Joe Harris Sullivan Serving a Life Term since 13-year-old for raping a white 72-year-old woman. A non-homicide crime.
Joe Harris Sullivan Serving a Life Term since 13-year-old for raping a white 72-year-old woman. A non-homicide crime.
On May 4, 1989, someone robbed a 72-year-old White woman in Pensacola, Florida. Later on during the same day the elderly lady was raped by someone. Joe Harris Sullivan, an African-American was 13-year-old at the time, and he admitted that he and two older friends had burglarized the woman’s home earlier that day. But he denied that he had returned to commit the rape.

 

The 72-year-old victim testified that her assailant was “a colored boy” who “had kinky hair and he was quite black and he was small.” She said she “did not see him full in the face” and so would not recognize him by sight. But she recalled her attacker saying something like, “If you can’t identify me, I may not have to kill you.”

At his trial, Mr. Sullivan was made to repeat the following sentence “If you can’t identify me, I may not have to kill you,” several times.

While on the witness stand, the 72-year-old woman said “It’s been six months, it’s hard, but it does sound similar.”

The trial lasted just a day and ended in conviction. Then Judge Nicholas Geeker, of the circuit court in Escambia County, sentenced Mr. Sullivan to life without the possibility of parole.

I’m going to send him away for as long as I can,” Judge Geeker said.
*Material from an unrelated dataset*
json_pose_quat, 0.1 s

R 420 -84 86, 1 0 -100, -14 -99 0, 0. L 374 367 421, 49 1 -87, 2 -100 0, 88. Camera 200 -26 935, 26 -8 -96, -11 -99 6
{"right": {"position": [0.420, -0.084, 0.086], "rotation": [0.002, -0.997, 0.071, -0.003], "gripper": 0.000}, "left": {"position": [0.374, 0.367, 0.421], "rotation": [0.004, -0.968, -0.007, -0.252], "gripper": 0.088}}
Its been twenty years since Joe was sentenced. He is now 33-year-old, and his lawyers have asked the United States Supreme Court to consider the question of whether the Eighth Amendment’s ban on cruel and unusual punishment extends to sentencing someone who was barely a teenager to die in prison for a crime that did not involve a killing.
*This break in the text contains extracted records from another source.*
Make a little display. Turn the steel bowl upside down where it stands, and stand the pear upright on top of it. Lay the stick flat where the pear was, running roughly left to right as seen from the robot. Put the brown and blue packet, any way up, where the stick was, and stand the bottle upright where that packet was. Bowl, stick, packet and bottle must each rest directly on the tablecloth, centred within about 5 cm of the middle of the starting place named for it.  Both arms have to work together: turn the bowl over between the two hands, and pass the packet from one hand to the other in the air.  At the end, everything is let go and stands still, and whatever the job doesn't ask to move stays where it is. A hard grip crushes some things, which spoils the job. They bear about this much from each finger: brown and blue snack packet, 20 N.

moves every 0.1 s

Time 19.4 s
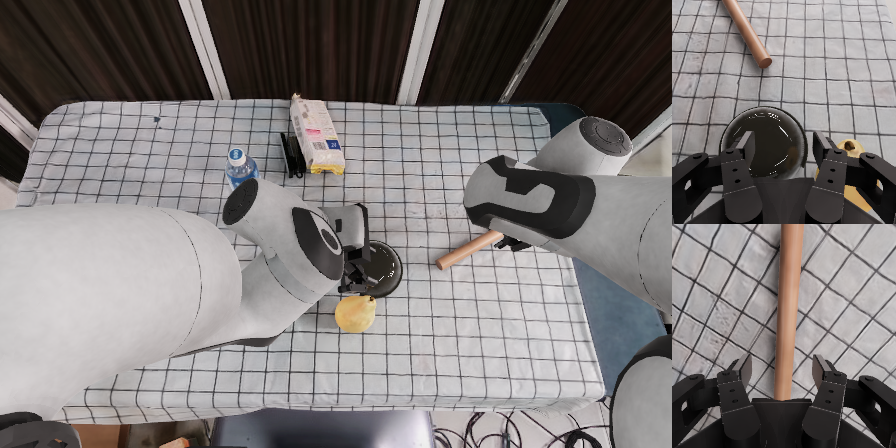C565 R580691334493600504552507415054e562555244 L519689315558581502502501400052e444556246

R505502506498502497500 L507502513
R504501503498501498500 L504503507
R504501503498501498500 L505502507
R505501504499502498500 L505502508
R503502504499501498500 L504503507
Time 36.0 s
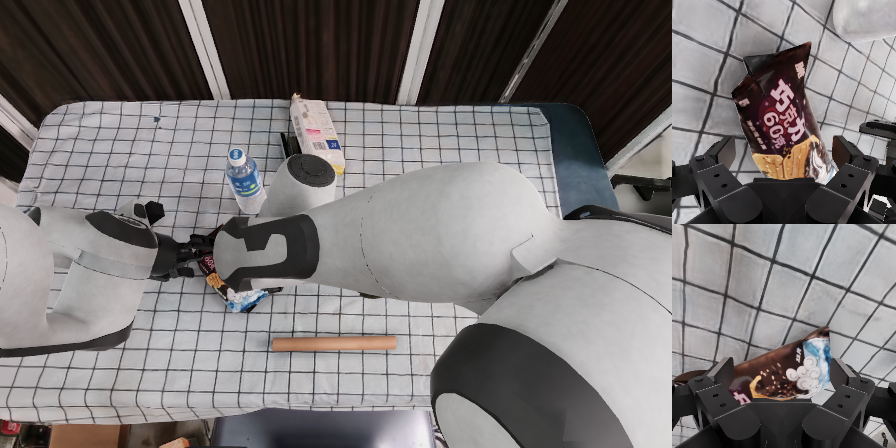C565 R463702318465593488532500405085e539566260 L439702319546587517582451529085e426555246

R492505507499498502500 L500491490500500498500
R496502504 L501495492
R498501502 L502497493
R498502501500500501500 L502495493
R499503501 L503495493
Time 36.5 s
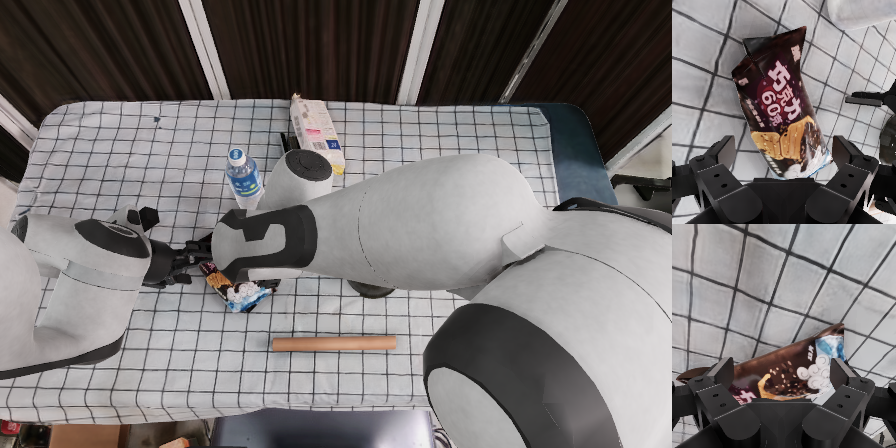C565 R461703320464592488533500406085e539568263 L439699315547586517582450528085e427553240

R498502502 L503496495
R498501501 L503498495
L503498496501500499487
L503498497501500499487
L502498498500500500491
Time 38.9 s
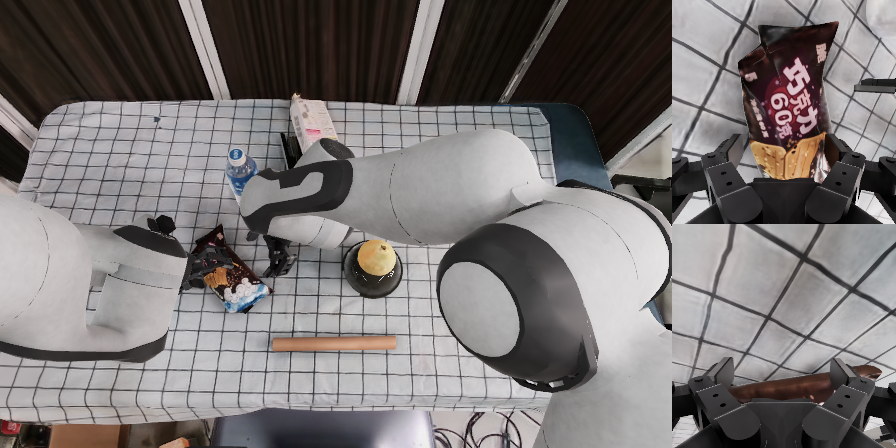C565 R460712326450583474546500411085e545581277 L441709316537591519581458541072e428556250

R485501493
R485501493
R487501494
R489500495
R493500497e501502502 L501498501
Joe Sullivan is one of only two 13-year-olds in the United States to be sentenced to die in prison for an offense in which no one was killed. Both boys are African-American. The other is Ian Manuel, who is in prison for a 1990 robbery and attempted murder. Both of these sentences were imposed in Florida, making Florida the only state in the country to have sentenced a 13-year-old to die in prison for a non-homicide.

A severely mentally disabled boy, Joe was blamed by an older boy for a sexual battery that was allegedly committed when they broke into a home together.

The older boy received a short sentence in juvenile detention, but Joe was tried as an adult, convicted of sexual battery, and sentenced to life imprisonment without the possibility of parole.

Equal Justice Initiative (EJI) attorneys are now asking the Supreme Court to review the case and decide that Joe’s sentence to die in prison for a non-homicide at age 13 violates the Eighth Amendment to the United States Constitution, which prohibits cruel and unusual punishments. According to court papers and a report from the EJI, which now represents Mr. Sullivan, only eight people in the world are serving sentences of life without parole for crimes they committed when they were 13. All are in the United States.

About 1,000 people under 15 are arrested on rape charges every year, according to Justice Department data. But none of them have been sentenced to life without parole since Mr. Sullivan was. Indeed, no 13-year-old has been sentenced to life without parole for any crime that did not involve a killing in more than 15 years.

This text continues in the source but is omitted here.